En un contexto marcado por la crisis económica y el aumento de la demanda social, el Municipio de Ramallo puso en marcha un Programa Alimentario Municipal para garantizar la asistencia a los sectores más vulnerables, tras la suspensión por tres meses del programa MESA en la provincia de Buenos Aires.
La medida fue impulsada por el intendente Mauro Poletti y busca cubrir el impacto generado por la interrupción del envío de módulos alimentarios que alcanzaban a 5.613 familias en 52 establecimientos educativos del distrito.
El subsecretario de Políticas Educativas, Marcos Haedo, fue contundente al respecto: “No vamos a mirar para otro lado y la ayuda a las familias la vamos a tener”. En esa línea, confirmó que el municipio ya inició un relevamiento de beneficiarios y trabaja en la conformación de una red local de asistencia.

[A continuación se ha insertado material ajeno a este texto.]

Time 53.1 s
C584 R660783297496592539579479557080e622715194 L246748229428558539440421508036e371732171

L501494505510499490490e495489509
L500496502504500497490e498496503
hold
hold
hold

El nuevo esquema se implementará a través de una Mesa de Abordaje Territorial, integrada por áreas del gobierno, instituciones educativas, clubes e iglesias, con el objetivo de garantizar una distribución eficiente y equitativa de los recursos. “Estamos armando la mesa con diferentes instituciones para definir la logística y asegurar que la ayuda llegue a quienes la necesitan”, explicó Haedo.
Uno de los principales desafíos será optimizar los recursos disponibles y evitar superposiciones. “Tenemos que cruzar datos con Desarrollo de la Comunidad para ordenar la distribución”, señaló el funcionario, en referencia a la necesidad de mejorar la planificación en la asistencia social.
El escenario económico agrava la situación. Según advirtió Haedo, “se están cerrando pymes, hay menos trabajo y los comercios tienen menos movimiento”, lo que deriva en una mayor presión sobre la asistencia municipal. Incluso anticipó un panorama complejo: “Yo creo que la situación va a empeorar”.
Actualmente, el municipio destina entre 84 y 85 millones de pesos mensuales a la asistencia alimentaria, cifra que podría incrementarse ante la emergencia. “Seguramente va a aumentar, porque también tenemos los módulos de emergencia”, indicó.
Frente a este panorama, el funcionario destacó el rol de los gobiernos locales como primer sostén ante la crisis social: “Si no fuera por los municipios, la crisis social sería más profunda”.
Mientras avanza la implementación del programa, el objetivo inmediato es claro: garantizar que ninguna familia de Ramallo se quede sin su módulo alimentario, en un contexto donde la ausencia de políticas provinciales activas profundiza la incertidumbre.